Patients using metformin to control blood glucose were initially given 850 mg per day; the daffy dosage was titrated to a maximum of 2,550 mg. The dosage was reduced if nausea or diarrhea developed. If marked hyperglycemia developed during metformin therapy, glibenclamide was added; if the hyperglycemia persisted, treatment was changed to insulin. Episodes of hypoglycemia were recorded by patients throughout the study. Patients were seen every month for the first three months of treatment, then at least every three months thereafter, depending on the clinical situation. The median duration of follow-up was 10 years. Study end points included mortality related to diabetes and multiple markers of morbidity, such as retinopathy, nephropathy, peripheral vascular disease, amputation, stroke and cardiovascular disease.

Patients who received metformin had a 32 percent lower risk of developing any of the diabetes-related end points compared with patients using diet therapy alone. The patients using metformin also experienced a 42 percent reduction in death related to diabetes and a 36 percent reduction in all causes of mortality. When compared with patients receiving the other treatments, patients taking metformin showed significant reductions in any diabetes-related end point, all-cause mortality and stroke.

During the 10-year follow-up period, similar slight gains in body weight occurred in patients treated by diet and in patients receiving metformin; however, these gains were less than the increase in body weight that occurred in patients treated with sulfonylureas or insulin. In the group taking metformin, 8.3 percent of patients reported any episodes of hypoglycemia, and 0.6 percent experienced major episodes of hypoglycemia. The corresponding figures for patients in other treatment groups were: 7.9 percent/0.7 percent for diet therapy, 15.2 percent/1.2 percent for chlorpropamide, 20.5 percent/1.0 percent for glibenclamide and 25.5 percent/2.0 percent for insulin therapy. No deaths from lactic acidosis were reported during the study period.

The authors conclude that metformin therapy provided risk reduction in key end points for overweight patients with type 2 diabetes and was associated with less weight gain and fewer episodes of hypoglycemia than treatment with insulin or sulfonylureas. They advocate metformin as first-line pharmacologic therapy for overweight patients with type 2 diabetes.


UK Prospective Diabetes Study (UKPDS) Group. Effect of intensive blood-glucose control with metformin on complications in overweight patients with type 2 diabetes (UKPDS 34). Lancet September 12, 1998;352:854-65.

Is Counseling Beneficial in the Prevention of HIV and STDs?

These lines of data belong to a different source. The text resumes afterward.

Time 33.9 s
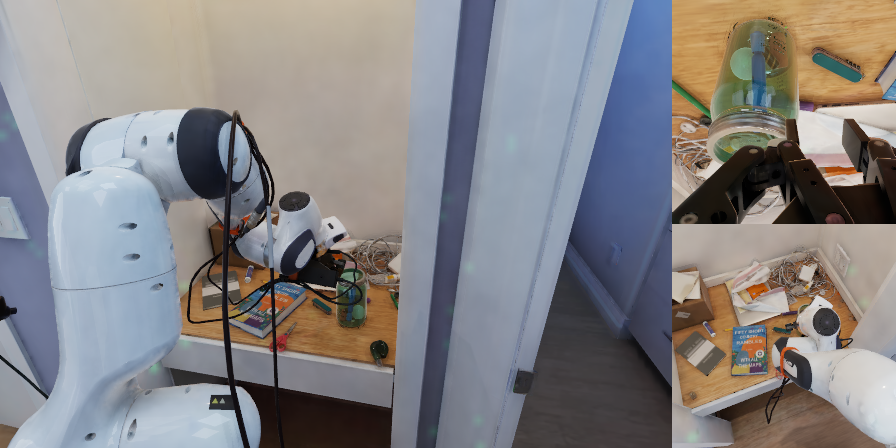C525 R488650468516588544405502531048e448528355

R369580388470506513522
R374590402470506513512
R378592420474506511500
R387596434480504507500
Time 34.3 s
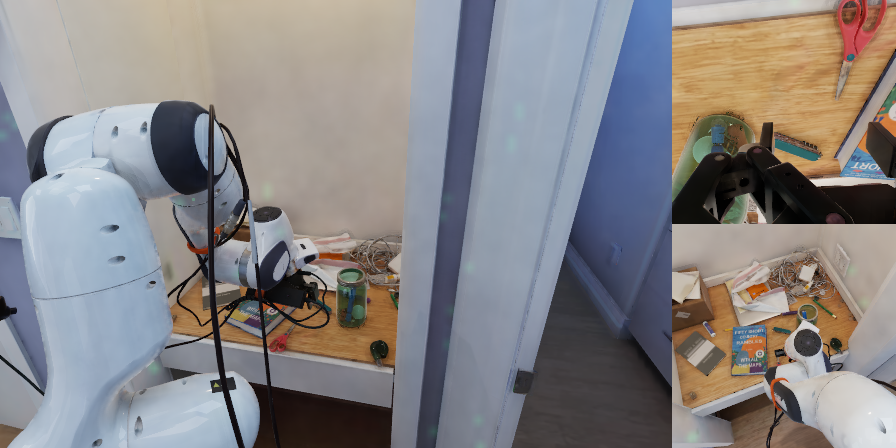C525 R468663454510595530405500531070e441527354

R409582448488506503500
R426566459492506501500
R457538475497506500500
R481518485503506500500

The prevention of human immunodeficiency virus (HIV) infection is important since treatment, although improving, is still far from effecting a cure. Kamb and colleagues conducted this multicenter, randomized, controlled trial to determine whether counseling can prevent behaviors associated with an increased risk of contracting HIV and other sexually transmitted diseases (STDs).

Patients were recruited from inner-city STD clinics. Eligible patients were at least 14 years of age and were not HIV positive. Men who described themselves as homosexual or bisexual were excluded from the study. Patients were randomly assigned to one of four intervention groups: (1) enhanced interactive counseling, consisting of four counseling sessions (three of which were 60 minutes long) within four weeks of enrollment in the trial; (2) a brief interactive counseling intervention in two 20-minute sessions; (3) a noninteractive, didactic approach that stressed prevention in two five-minute sessions with follow-up appointments; and (4) a noninteractive didactic approach alone. The first three groups had scheduled follow-up appointments every three months for one year after enrollment.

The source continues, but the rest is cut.